Dipinang adiknya, tapi dinikahi kakaknya. Loh!! Kok bisa? Terdengar konyol, tapi hal tersebut benar-benar terjadi pada Alisya Mahira. Gadis cantik berusia 22 tahun itu harus menelan pil pahit lantaran Abimanyu ~ calon suaminya jadi pengecut dan menghilang tepat di hari pernikahan.
Sebenarnya Alisya ikhlas, terlahir sebagai yatim piatu yang dibesarkan di panti asuhan tidak dapat membuatnya berharap lebih. Dia yang sadar siapa dirinya menyimpulkan jika Abimanyu memang hanya bercanda. Siapa sangka, di saat Alisya pasrah, Hudzaifah yang merupakan calon kakak iparnya justru menawarkan diri untuk menggantikan Abimanyu yang mendadak pergi.
*****
"Hanya sementara dan ini demi nama baikmu juga keluargaku. Setelah Abimanyu kembali, kamu bisa pergi jika mau, Alisya." ~ Hudzaifah Malik Abraham.
Follow ig : desh_puspita
******
Plagiat dan pencotek jauh-jauh!! Ingat Azab, terutama konten kreator YouTube yang gamodal (Maling naskah, dikasih suara lalu up seolah ini karyanya)

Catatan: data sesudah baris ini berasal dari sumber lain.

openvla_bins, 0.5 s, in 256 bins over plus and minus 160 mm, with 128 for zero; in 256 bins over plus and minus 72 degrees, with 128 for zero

Karya ini diterbitkan atas izin NovelToon Desy Puspita, isi konten hanyalah pandangan pribadi pembuatnya, tidak mewakili NovelToon sendiri
BAB 05 - Sweet Dreame
"Bercanda, tidurlah ... kamu lelah 'kan?"
Belum sempat Alisya menjawab, Hudzai sudah lebih dulu meneruskan ucapannya. Bukan salah Alisya, tapi memang waktu antara Hudzai bertanya kemudian meneruskan ucapannya sangatlah dekat, nyaris tidak berjarak.
Alisya yang masih terkejut usai mendengar pertanyaan sang suami mendadak bingung sendiri. Jangankan hendak bicara banyak, tapi mendengar perintah Hudzai dia patuh begitu saja dan kembali merebahkan tubuhnya.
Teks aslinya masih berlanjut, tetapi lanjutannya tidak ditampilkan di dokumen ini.